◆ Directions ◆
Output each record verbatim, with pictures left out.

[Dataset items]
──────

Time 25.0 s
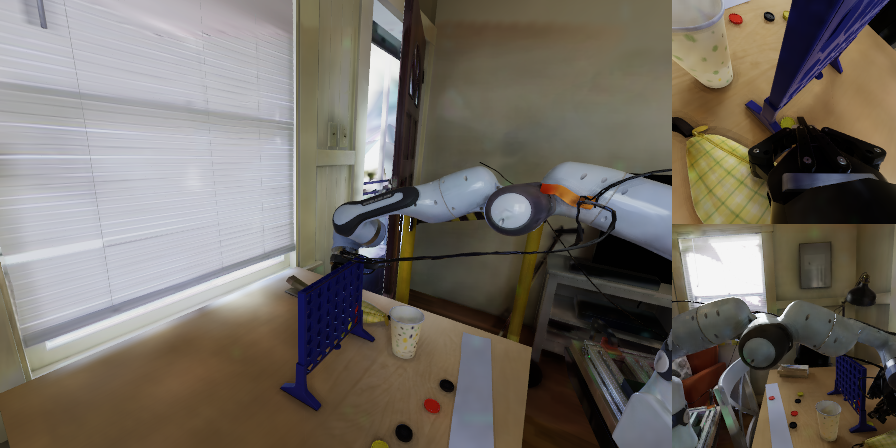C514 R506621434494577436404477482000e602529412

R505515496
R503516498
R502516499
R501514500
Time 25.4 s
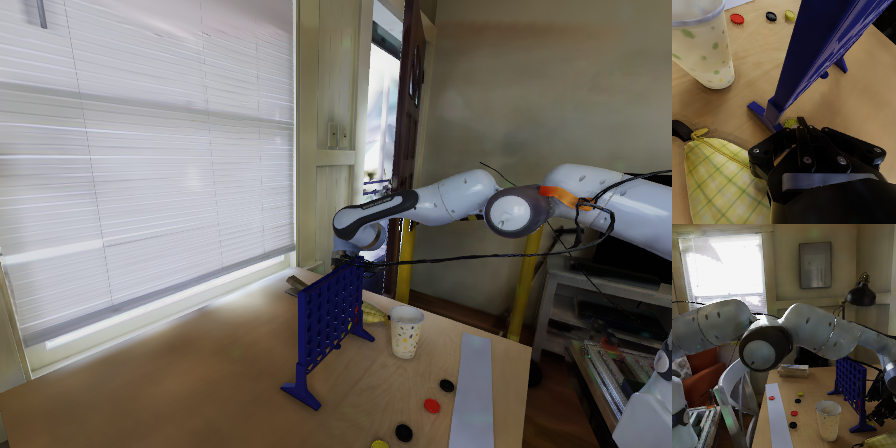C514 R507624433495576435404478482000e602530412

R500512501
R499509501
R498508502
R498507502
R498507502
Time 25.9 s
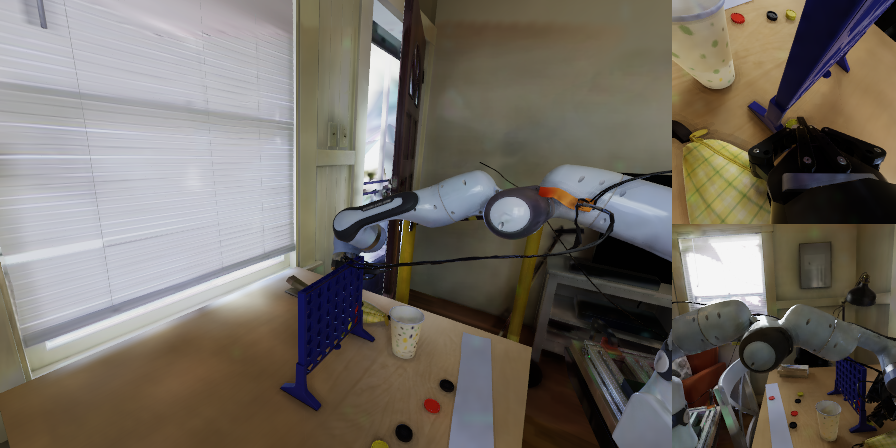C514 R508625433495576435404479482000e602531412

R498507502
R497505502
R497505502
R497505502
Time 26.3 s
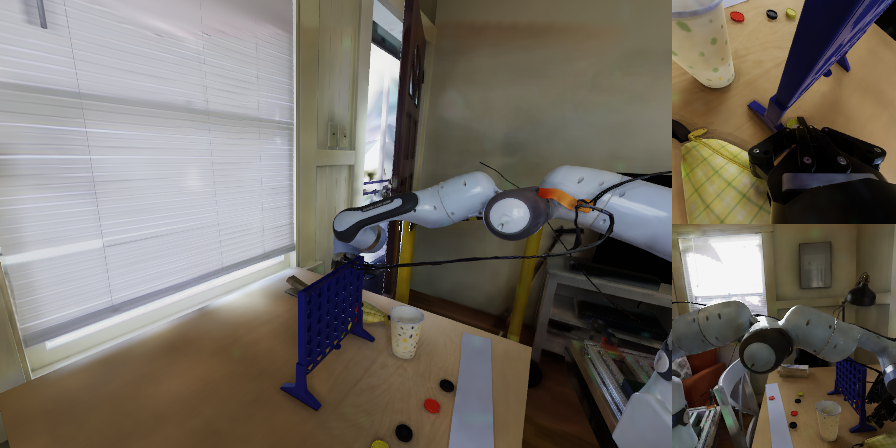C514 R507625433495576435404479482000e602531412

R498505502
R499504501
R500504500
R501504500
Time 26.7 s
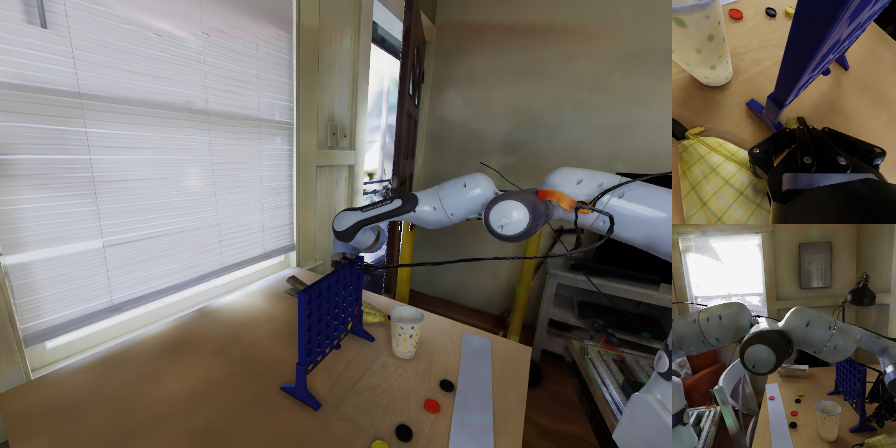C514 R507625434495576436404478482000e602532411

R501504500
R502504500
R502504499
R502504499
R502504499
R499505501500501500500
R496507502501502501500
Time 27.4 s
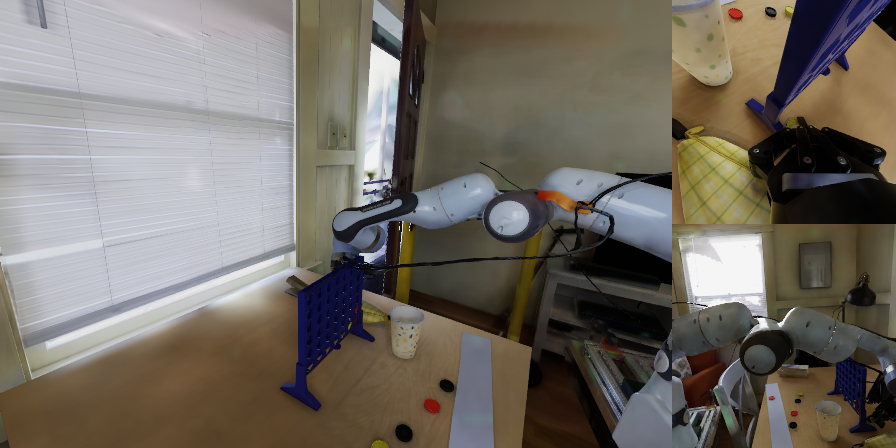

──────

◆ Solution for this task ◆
Time 25.0 s
C514 R506621434494577436404477482000e602529412

R505515496
R503516498
R502516499
R501514500
Time 25.4 s
C514 R507624433495576435404478482000e602530412

R500512501
R499509501
R498508502
R498507502
R498507502
Time 25.9 s
C514 R508625433495576435404479482000e602531412

R498507502
R497505502
R497505502
R497505502
Time 26.3 s
C514 R507625433495576435404479482000e602531412

R498505502
R499504501
R500504500
R501504500
Time 26.7 s
C514 R507625434495576436404478482000e602532411

R501504500
R502504500
R502504499
R502504499
R502504499
R499505501500501500500
R496507502501502501500
Time 27.4 s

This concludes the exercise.